The processor constructed in the previous labs implements a significant part of the MIPS instruction set, but does so very slowly. The problem is that the clock speed is constrained by the longest path a signal can take in a single clock cycle. For the first two labs this path started at the register file, went through the ALU, the memory, and finally back into the register file. In this lab, we'll be shrinking the longest path significantly by breaking the datapath into 5 separate pieces or stages. Adding registers between stages will mean that the longest path a signal must traverse in a single cycle will decrease dramatically. This speed-up will come at a cost, because it will now take 5 cycles for an instruction to complete. To offset this slowdown we'll be able to run independent instructions in each stage, for a maximum of 5 instructions "in-flight", leading to a maximum throughput of 1 instruction per cycle.

As usual, errata for this lab can be found at the lab 3 wiki page.

Background: (pages 370-374, 384-402 from the textbook)

Phase 0: Administration

This lab will take place in the same workspace as the previous labs. The files for this lab are provided as an archived design. You will need to restore the design, add it to the workspace, and copy several design files from lab2 into the new design. Download the archived design lab3.zip and follow these steps:

Download lab3.zip.
Start Active-HDL and Open the cse378 workspace used in previous labs.
Select Design > Restore Design from the menu
Browse to the downloaded lab3.zip file
Set the Restore To: directory to the cse378 directory that contains the folders lab1, lab2 and lib378 and click Finish.

At this point the files are all available. Now we need to tell Active-HDL about the new design.

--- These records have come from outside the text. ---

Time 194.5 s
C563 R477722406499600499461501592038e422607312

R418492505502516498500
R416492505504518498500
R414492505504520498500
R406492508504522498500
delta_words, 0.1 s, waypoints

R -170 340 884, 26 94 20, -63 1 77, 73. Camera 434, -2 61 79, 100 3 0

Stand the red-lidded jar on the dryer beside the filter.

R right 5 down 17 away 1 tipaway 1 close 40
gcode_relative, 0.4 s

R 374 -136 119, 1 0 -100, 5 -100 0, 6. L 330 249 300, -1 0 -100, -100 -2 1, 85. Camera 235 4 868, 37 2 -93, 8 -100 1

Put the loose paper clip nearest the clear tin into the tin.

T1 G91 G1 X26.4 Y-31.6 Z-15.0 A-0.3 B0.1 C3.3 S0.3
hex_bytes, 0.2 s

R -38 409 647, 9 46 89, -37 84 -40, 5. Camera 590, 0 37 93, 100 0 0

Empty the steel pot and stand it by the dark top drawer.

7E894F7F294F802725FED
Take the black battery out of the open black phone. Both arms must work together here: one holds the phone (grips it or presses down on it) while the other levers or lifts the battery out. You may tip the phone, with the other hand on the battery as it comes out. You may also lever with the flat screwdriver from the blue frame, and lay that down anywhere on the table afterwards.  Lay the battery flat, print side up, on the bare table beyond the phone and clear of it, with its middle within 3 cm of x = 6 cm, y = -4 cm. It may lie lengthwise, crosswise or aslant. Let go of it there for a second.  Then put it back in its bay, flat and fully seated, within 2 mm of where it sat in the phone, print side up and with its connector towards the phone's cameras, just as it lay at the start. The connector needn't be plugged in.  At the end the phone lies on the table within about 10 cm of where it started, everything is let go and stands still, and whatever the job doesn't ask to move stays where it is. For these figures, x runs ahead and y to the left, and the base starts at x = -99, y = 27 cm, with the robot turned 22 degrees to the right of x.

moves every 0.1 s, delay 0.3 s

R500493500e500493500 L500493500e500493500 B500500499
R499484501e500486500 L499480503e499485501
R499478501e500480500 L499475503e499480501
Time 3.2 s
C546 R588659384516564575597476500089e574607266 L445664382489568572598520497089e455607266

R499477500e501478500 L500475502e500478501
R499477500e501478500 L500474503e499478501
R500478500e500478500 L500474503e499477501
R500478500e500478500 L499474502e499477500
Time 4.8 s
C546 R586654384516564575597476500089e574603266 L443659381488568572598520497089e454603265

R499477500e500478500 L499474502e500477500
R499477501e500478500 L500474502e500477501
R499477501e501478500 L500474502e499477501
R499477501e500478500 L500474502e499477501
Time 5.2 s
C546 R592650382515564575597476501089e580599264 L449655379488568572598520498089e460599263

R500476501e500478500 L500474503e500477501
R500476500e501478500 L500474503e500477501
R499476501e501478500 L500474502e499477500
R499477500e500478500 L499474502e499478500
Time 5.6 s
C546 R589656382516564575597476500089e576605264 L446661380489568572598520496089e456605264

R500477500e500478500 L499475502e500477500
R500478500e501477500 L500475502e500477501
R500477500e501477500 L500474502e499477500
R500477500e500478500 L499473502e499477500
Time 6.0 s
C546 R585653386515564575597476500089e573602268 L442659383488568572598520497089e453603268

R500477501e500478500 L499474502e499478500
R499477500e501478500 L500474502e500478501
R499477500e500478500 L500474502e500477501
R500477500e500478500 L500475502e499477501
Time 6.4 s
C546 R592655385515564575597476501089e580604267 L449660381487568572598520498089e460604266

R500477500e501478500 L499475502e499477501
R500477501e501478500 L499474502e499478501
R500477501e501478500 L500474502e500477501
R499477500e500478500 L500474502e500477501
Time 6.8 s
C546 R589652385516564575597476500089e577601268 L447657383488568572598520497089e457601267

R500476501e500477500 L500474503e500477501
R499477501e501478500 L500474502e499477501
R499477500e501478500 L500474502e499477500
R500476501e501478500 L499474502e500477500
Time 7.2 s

Right-Click the yellow workspace icon name cse378 from the design browser and choose "Add Existing Design to Workspace".
Find and open the file "lab3.adf" in the newly restored lab2 directory.
Set lab3 as the active design
Click and Drag pcaddresscomputer.v, controller.v and cpu.bde from lab2 to lab3.

Phase 1: Partitioning and Pipeline Registers

The fundamental idea behind pipelining is to separate the datapath into individual stages. Each stage will take one clock cycle to complete, and can contain one instruction. This phase will describe the elements of the stages and the pipeline registers that function as the barrier between stages. A pipeline register saves the values from the previous stage so that each stage can perform an independent instruction. In addition, the pipeline registers must have a reset signal so that their initial state is known, and a load enable signal. The load enable will be used later to ensure that certain registers do not update their values in special cases.

WARNING: The test fixtures are very name-sensitive. Double-check all wire and component names.

Part A. Organizing Stage Logic

The following stage descriptions explain the components that should be in each stage. Please scan the descriptions before making any changes, and be sure to refer back as things progress.

Instruction Fetch (IF) Stage

The first stage is responsible for getting the current instruction from the instruction memory at the address specified by the program counter (PC) . The memory access is a slow process so the resulting instruction goes straight into the pipeline register. In parallel with the fetch, this stage must also compute the next PC address (PC+4). This stage stores the instruction into the IF/ID pipeline register, along with the PC+4 value for use in JAL and JALR instructions.

Create a wire from the Inst input and name it IF_Inst. Use this when you need to reference the instruction in the IF stage.
Create a VCC component and name it LoadEnable

Hit ESC to set cursor to the arrow

Hit (P) to change cursor to VCC

Change PC to use LoadEnable

Right-Click the Program Counter and select "Replace Symbol"

If lib378 appears then skip the next step

Otherwise, Right-click the middle window and choose "Select Libraries", Expand the "User Libraries" and choose lib378

Choose register_re and hit OK

Add a wire LoadEnable to the LD pin of the Program Counter

Create an IFIDReg pipeline register and name it IFIDReg

Use the Symbols Toolbox to add an IFIDReg to cpu.bde

Select the new IFIDReg component, and hit ALT+Enterto open the properties dialog

Set the name to IFIDReg ESSENTIAL!!

Connect PC+4 to the input IF_NextPC of IFIDReg

Connect Inst to IF_Inst of IFIDReg

Use the "Add Stubs" menu option to complete signal generation for IFIDReg

Instruction Decode (ID) Stage

This stage is responsible for the majority of the work. It reads an instruction from the IF/ID pipeline register, decodes the instruction, generates control signals, reads values from the register file and performs comparisons for branches (more on that later). This stage stores control signals for all later stages, data values for A and B inputs to the ALU, the result from the extender unit, the PC+4 value, the destination register index (used in lab 4), and control information needed by the ALU into the ID/EX pipeline register.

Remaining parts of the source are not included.